The Rules of Honesty

Applying Compassion and Empathy in Relationships

By Jim Aquila

 

Honesty is compassion and empathy’s lifeblood, its oxygen, its living breath.  If we take away honesty, compassion and empathy will lose its reason for being.

As we move around our environment, and as we act with kindness, perhaps with indifference or with hostility toward the people we meet, we are setting up a great network of influence.  The life we touch for good or ill will touch another life, and then another, until who knows where this influence stops or in what far place it will be felt.

'He insulted me, he hurt me, he defeated me, he robbed me.  Those who think such thoughts are not free of hate— for hate is not overcome by hate, it is overcome through compassion and love.

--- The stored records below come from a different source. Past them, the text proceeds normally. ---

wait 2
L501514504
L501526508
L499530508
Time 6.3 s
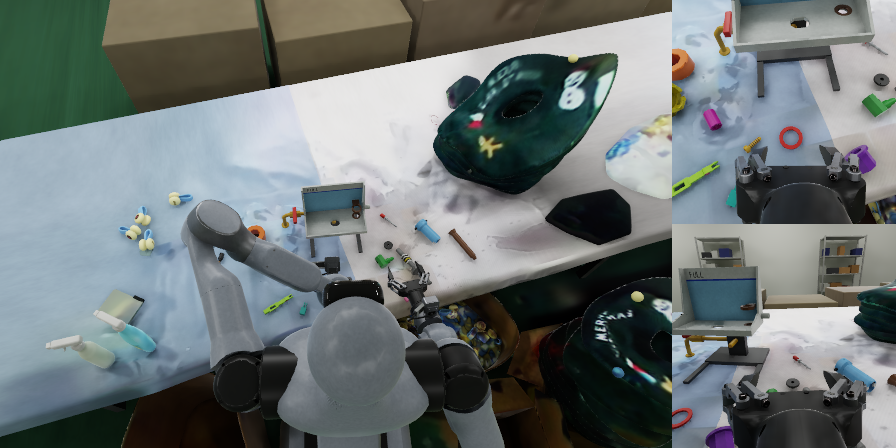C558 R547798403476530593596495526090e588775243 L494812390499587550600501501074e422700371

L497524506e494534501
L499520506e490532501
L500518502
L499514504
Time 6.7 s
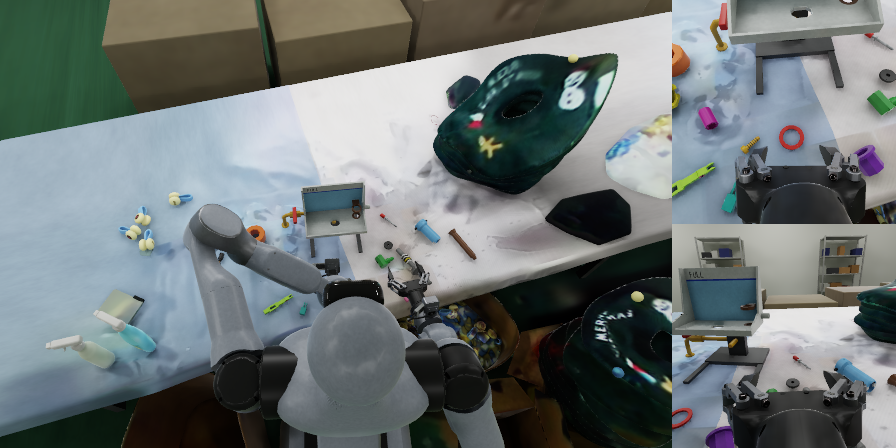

Compassion is kindness.  It is the warmth of human feeling and sits next to love.  It really means helping others, caring for and cherishing others.  It means developing the feeling side of our nature to an unusual degree putting the concerns of others on a par with those of oneself.  It means adopting a caring attitude towards anyone who requires our help, guidance, reassurance or affection.  Compassion is a deeply healing quality.  It is no exaggeration to say it heals lives.  It is about being open, fluid, tolerant, warm and forgiving to all and having a kindly attitude to all; including oneself.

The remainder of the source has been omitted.